- Province: Biliran
- Installed: 1765
- Term ended: 1774

Personal details
- Born: Samar, Philippines
- Died: 1774 Biliran, Philippines
- Denomination: Roman Catholic
- Profession: Priest

= Gaspar Ignacio de Guevara =

18th-century Roman Catholic priest from the Philippines

Gaspar Ignacio de Guevara was a Filipino Catholic priest from Samar who was appointed as the curate of Juan Nepomuceno Church in Biliran in 1765. He was known for breaking away from the institutional Roman Catholic church and leading the Biliran religious revolt from 1765 until his death in 1774.

==Early life==
Ignacio was born in Paranas, Samar. His surname, Ignacio, may have been given by the Jesuits as a tribute to their founder, Ignatius of Loyola. It is likely that the Jesuits recommended him for priesthood studies in Cebu.

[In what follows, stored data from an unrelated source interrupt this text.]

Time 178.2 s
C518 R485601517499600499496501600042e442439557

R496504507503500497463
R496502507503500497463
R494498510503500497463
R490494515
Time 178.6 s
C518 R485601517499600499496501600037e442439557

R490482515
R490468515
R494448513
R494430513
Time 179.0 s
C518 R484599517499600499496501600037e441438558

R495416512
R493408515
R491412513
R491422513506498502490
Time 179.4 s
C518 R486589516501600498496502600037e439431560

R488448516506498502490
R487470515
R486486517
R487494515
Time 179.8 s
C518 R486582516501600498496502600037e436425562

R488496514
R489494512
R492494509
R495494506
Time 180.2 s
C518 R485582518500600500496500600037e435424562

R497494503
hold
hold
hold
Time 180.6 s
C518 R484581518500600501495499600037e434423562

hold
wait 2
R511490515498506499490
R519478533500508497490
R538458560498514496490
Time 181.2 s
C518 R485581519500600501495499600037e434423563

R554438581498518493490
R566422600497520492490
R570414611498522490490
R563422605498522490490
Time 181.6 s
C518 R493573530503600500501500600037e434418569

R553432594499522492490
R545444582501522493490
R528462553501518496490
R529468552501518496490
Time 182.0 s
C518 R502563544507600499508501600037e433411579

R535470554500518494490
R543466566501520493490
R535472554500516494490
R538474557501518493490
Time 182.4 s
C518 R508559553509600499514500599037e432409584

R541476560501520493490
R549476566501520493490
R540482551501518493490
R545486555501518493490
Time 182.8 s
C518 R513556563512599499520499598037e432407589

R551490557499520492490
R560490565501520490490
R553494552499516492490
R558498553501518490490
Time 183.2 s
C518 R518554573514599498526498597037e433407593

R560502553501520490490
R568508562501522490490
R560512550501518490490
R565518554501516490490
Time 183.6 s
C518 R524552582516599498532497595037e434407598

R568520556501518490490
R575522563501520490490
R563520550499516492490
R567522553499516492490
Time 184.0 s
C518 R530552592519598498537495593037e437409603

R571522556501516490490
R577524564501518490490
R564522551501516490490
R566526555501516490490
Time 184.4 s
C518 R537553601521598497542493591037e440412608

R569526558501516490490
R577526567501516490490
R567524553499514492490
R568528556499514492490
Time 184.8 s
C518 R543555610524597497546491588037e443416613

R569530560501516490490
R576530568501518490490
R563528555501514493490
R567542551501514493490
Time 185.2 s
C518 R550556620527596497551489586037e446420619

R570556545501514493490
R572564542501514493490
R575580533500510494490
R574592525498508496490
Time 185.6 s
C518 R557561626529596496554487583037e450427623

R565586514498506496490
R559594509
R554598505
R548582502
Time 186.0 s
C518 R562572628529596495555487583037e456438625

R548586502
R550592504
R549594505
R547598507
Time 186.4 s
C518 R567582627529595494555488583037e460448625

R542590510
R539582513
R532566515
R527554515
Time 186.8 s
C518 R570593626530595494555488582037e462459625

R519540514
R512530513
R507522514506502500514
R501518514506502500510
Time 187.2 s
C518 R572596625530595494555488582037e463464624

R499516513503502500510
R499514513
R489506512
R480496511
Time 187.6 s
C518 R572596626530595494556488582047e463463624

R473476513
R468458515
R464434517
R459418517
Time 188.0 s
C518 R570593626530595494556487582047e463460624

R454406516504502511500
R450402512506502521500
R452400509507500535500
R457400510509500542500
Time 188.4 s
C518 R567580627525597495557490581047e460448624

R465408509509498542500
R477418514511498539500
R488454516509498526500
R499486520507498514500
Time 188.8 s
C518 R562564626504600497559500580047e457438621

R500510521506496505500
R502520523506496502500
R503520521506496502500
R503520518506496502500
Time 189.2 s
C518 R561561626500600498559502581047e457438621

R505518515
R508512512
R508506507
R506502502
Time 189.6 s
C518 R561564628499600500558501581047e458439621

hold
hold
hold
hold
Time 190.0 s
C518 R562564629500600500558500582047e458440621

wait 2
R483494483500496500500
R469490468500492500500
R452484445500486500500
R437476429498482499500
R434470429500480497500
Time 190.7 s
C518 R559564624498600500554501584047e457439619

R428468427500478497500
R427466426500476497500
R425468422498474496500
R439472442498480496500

Ignacio was appointed as the curate of Juan Nepomuceno Church in Biliran in 1765.

==Biliran religious revolt==
The Jesuits were expelled from the Philippines and replaced by the Augustinians in Leyte and by the Franciscans in Samar. Ignacio opposed the expulsion and expressed his dissent by leading a religious revolt in Biliran from 1765 to 1774

As part of the revolt, Ignacio established a new poblacion or town on a hilltop in Biliran, where he created a sanctuary to promote his religious doctrines. Moreover, he enthroned himself in the "chair of Peter" and styled himself as the "first of the priests of the world. He also restored the pre-colonial belief on women babaylans as religious and prayer leaders.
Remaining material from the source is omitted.